To construct the co-expression vectors, the 2A/2A-like sequences are usually incorporated into an adenovirus [75], adeno-associated virus (AAV) [12], retrovirus [76], lentivirus [77,78], or plasmid vector [79,80]. Many other biotechnological applications that depend on the co-expression of multiple genes use 2A/2A-like sequences, e.g., the production of antibodies and antigens that can be used in vaccine production [80,81,82,83,84,85], observation of chromatin dynamics and genome (DNA and RNA) editing in the application of cell/gene therapies [78,79,86,87,88,89,90], and development of optogenetic tools [91,92,93]. More examples of viral 2As applications can be found in [94].

4. Conclusions

In this article, we reviewed the 2A/2A-like sequence distribution of viruses and described the occurrence of these motifs in viral species where these sequences have not been previously reported. These findings need to be confirmed through in vitro tests to verify they are active 2A-like sequences.

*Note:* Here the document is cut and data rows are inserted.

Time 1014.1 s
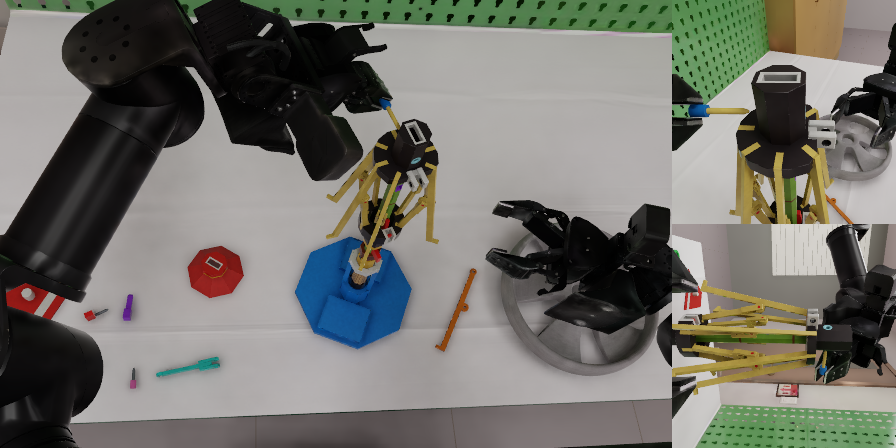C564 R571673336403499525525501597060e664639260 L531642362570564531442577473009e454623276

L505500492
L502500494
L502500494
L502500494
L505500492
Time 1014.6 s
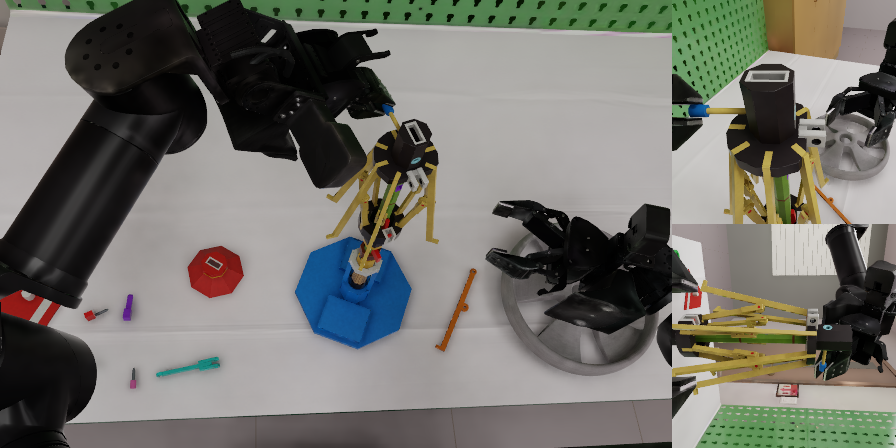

Because of its cleavage function, the 2A/2A-like sequences appear to directly affect the complexity of the viral genome, which plays a decisive role in viral evolution. Additionally, they are excellent alternatives for developing new biotechnological tools that depend on the expression of multiple products, such as vaccines, transgenic approaches, cell/gene therapy, and optogenetic tools.

Author Contributions

Conceptualization, J.G.S.d.L. and D.C.F.L.; methodology, J.G.S.d.L.; writing—original draft preparation, J.G.S.d.L. and D.C.F.L.; writing—review and editing, J.G.S.d.L. and D.C.F.L.; visualization, J.G.S.d.L. and D.C.F.L. All authors have read and agreed to the published version of the manuscript.

Funding

We would like to thank Conselho Nacional de Desenvolvimento Científico e Tecnológico (CNPq) and Coordenação de Aperfeiçoamento de Pessoal de Nível Superior (CAPES) for financial support.

Institutional Review Board Statement

Not applicable.

Informed Consent Statement

Not applicable.

Conflicts of Interest

The authors declare no conflict of interest. The funders had no role in the design of the study; in the collection, analyses, or interpretation of data; in the writing of the manuscript, or in the decision to publish the results.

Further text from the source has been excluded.